Judge Alsup also noted MasterCard vice president Krista Tedder’s alleged statement at a May 2015 conference that the “card brands are not going to delay the liability shift date.”

“Tedder could not speak so confidently on behalf of all networks save and except for her knowledge of collusion, for true competition would have driven one or more networks to break ranks and offer more competitive terms,” Judge Alsup wrote.

In addition to this direct evidence of collusion, he found the circumstantial evidence the plaintiffs alleged rendered the conspiracy claim plausible.

“The implementation of the liability shift in the United States departed from pre-existing patterns elsewhere in the world,” Judge Alsup noted.

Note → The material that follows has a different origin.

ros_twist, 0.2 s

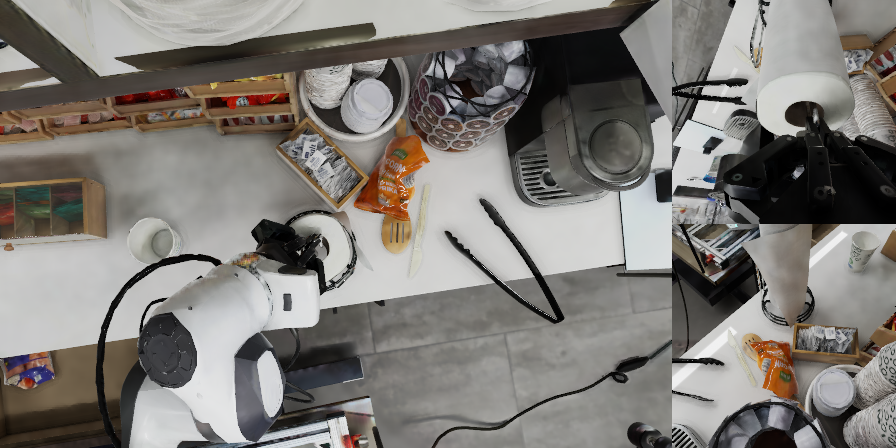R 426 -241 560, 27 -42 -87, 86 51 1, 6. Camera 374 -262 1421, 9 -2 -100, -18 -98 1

He also observed that at the time AmEx, Visa and MasterCard were implementing the liability shift in the United States, they were facing the possibility that they could no longer prevent merchants from “steering” customers to payment cards with more merchant-friendly terms.

It was therefore plausible that the card companies conspired to thwart merchants from switching from one card network to another to avoid the liability shift, he said.

Judge Alsup said the lockstep method in which the three networks implemented the liability shift also “cuts in favor” of a plausible conspiracy.

Because Discover did not roll out EMV in Europe, Judge Alsup said the difference-in-implementation factor could not be used to show collusion on its part.

However, the remaining direct and circumstantial evidence was sufficient to show Discover was part of the conspiracy, the judge said.

Judge Alsup granted EMVCo’s motion to dismiss because the allegations against it were “sparse” but required it to preserve evidence.

“Given that the case will go forward against the other defendants, and given that EMVCo will be required to provide discovery (as a nonparty), the possibility remains that evidence will be developed to show complicity by it such that a motion to amend based on newly discovered evidence will be allowed,” he wrote.

B&R Supermarket Inc. et al. v. Visa Inc. et al., No. 16-cv-1150, 2016 WL 5725010 (N.D. Cal. Sept. 30, 2016).